Operativo nella Dai-Nippon Teikoku Kaigun Kōkū Hombu, il servizio aeronautico della Marina imperiale giapponese, venne utilizzato durante la Seconda guerra sino-giapponese e successivamente nella guerra del Pacifico dove gli venne assegnato dagli Alleati il nome in codice "Dave".

Storia del progetto[modifica | modifica sorgente]
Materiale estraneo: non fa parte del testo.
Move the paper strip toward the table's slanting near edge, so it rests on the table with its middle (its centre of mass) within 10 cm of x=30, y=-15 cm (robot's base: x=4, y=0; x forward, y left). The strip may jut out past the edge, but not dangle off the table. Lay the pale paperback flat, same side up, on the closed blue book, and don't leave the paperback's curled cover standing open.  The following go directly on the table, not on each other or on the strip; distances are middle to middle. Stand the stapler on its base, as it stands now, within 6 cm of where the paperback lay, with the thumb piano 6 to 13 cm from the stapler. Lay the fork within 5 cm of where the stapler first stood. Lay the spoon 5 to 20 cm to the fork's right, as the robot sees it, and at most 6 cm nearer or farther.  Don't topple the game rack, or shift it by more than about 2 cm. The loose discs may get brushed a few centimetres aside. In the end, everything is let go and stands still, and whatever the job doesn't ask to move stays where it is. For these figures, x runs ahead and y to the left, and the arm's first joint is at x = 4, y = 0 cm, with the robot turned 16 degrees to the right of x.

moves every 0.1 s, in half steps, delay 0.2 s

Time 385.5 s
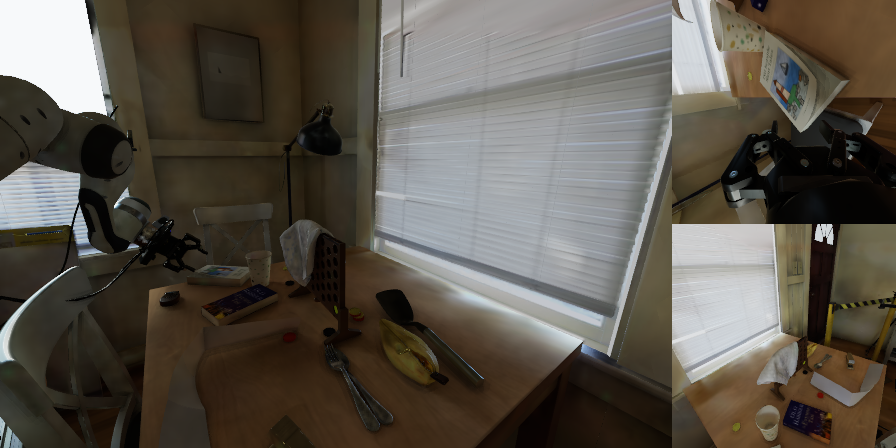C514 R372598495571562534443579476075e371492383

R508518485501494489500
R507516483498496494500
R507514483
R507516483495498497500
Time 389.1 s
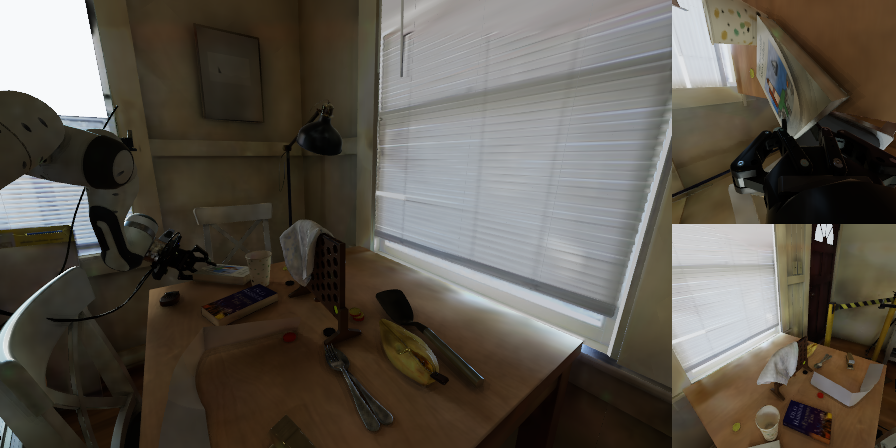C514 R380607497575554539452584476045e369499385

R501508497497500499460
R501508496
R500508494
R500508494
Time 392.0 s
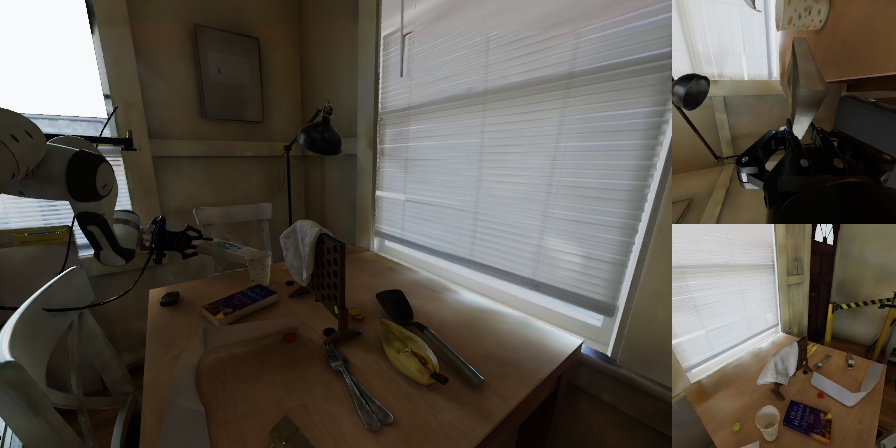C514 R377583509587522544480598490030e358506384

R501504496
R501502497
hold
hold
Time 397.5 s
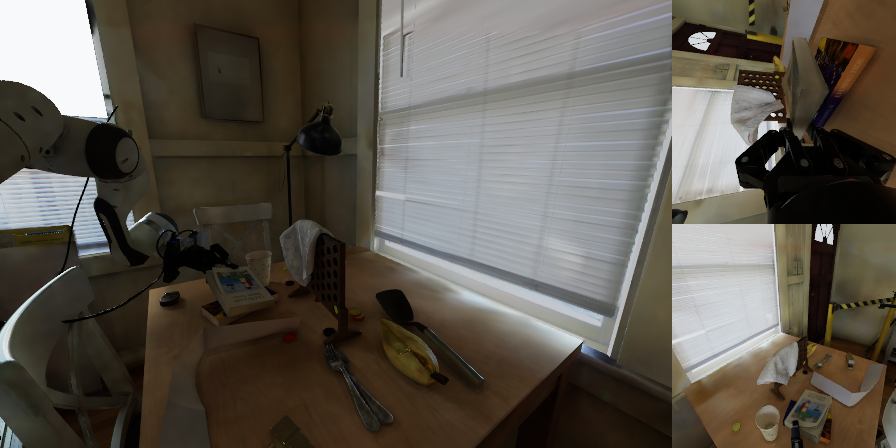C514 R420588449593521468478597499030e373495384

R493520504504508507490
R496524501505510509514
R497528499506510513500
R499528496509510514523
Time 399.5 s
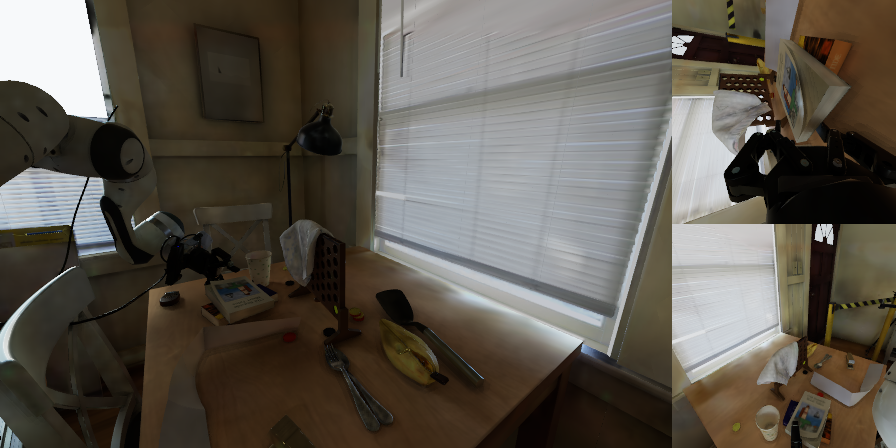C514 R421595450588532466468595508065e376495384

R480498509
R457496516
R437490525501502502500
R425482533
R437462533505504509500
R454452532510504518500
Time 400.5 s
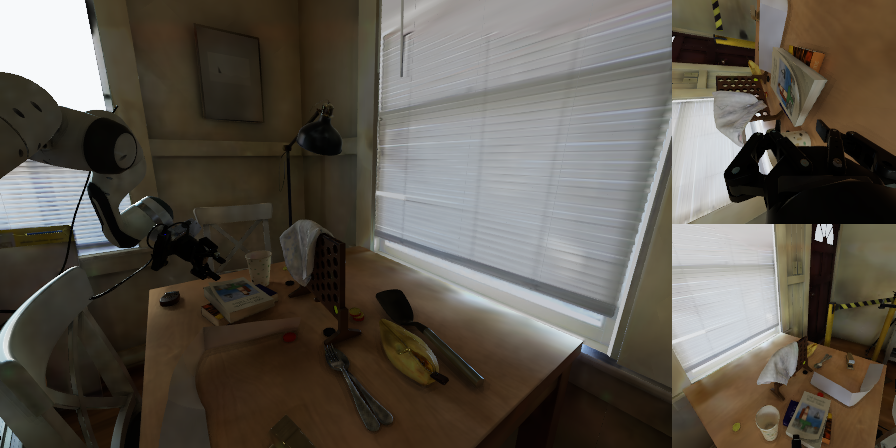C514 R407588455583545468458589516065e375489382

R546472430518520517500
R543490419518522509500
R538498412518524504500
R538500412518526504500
Nel 1933 la Marina imperiale giapponese emise una specifica per la fornitura di un nuovo velivolo atto a sostituire l'idroricognitore imbarcato Nakajima E4N allora in servizio. Tra le caratteristiche richieste vi era la necessità di essere lanciato tramite catapulta e possedere una manovrabilità simile a quella posseduta dagli aerei da caccia del periodo.[2] A questa esigenza risposero la Aichi Tokei Denki, la Kawanishi Kōkūki e la Nakajima stessa.

La proposta della Nakajima era essenzialmente un sviluppo evolutivo del modello precedente, caratterizzato da una diversa velatura dalla minore superficie alare ed una sezione di coda più alta. Il nuovo modello, che assunse la designazione aziendale MS, venne realizzato in sette prototipi, il primo dei quali venne portato in volo per la prima volta nel marzo 1934.[3] Questi furono debitamente impegnati in prove comparative assieme ai concorrenti Aichi E8A e Kawanishi E8K.

Impiego operativo[modifica | modifica sorgente]

Lo MS fu ordinato in costruzione, sviluppato col nome Idrovolante da ricognizione della Marina Type 95 Model 1 nell'ottobre 1935.[4] Un totale di 755 E8Ns vennero costruiti dalla Nakajima e dalla Kawanishi, la produzione continuò fino al 1940.[5] Fu successivamente issata a bordo delle navi principali in servizio, sedici incrociatori e cinque portaerei.

Venne utilizzato con successo nella guerra sino-giapponese non solo come aereo da ricognizione ma anche come bombardiere in picchiata e osservatore per artiglieria.

Alcuni aerei rimasti in servizio con la flotta all'inizio della guerra del Pacifico vennero presto rimpiazzati dai più moderni come il Aichi E13A e lo Mitsubishi F1M, venendo riassegnati in compiti di seconda linea.

Varianti[modifica | modifica sorgente]

E8N1
versione di produzione in serie iniziale.
E8N2
sviluppo migliorato del E8N1.

Utilizzatori[modifica | modifica sorgente]

Giappone Giappone

Note[modifica | modifica sorgente]

  1. ^ Mikesh e Abe 1990, p. 284
  2. ^ Mikesh e Abe 1990, p. 74
  3. ^ Francillon 1970, p. 408
  4. ^ Francillon 1970, p. 409
  5. ^ Francillon 1970, p. 410

Bibliografia[modifica | modifica sorgente]

  • (EN) René J. Francillon, Japanese Aircraft of the Pacific War, Londra, Putnam, 1970, ISBN 0-370-00033-1.
  • (EN) Robert C. Mikesh, Shorzoe Abe, Japanese Aircraft 1910-1941, Annapolis, Naval Institute Press, 1990, ISBN 1-557-50563-2.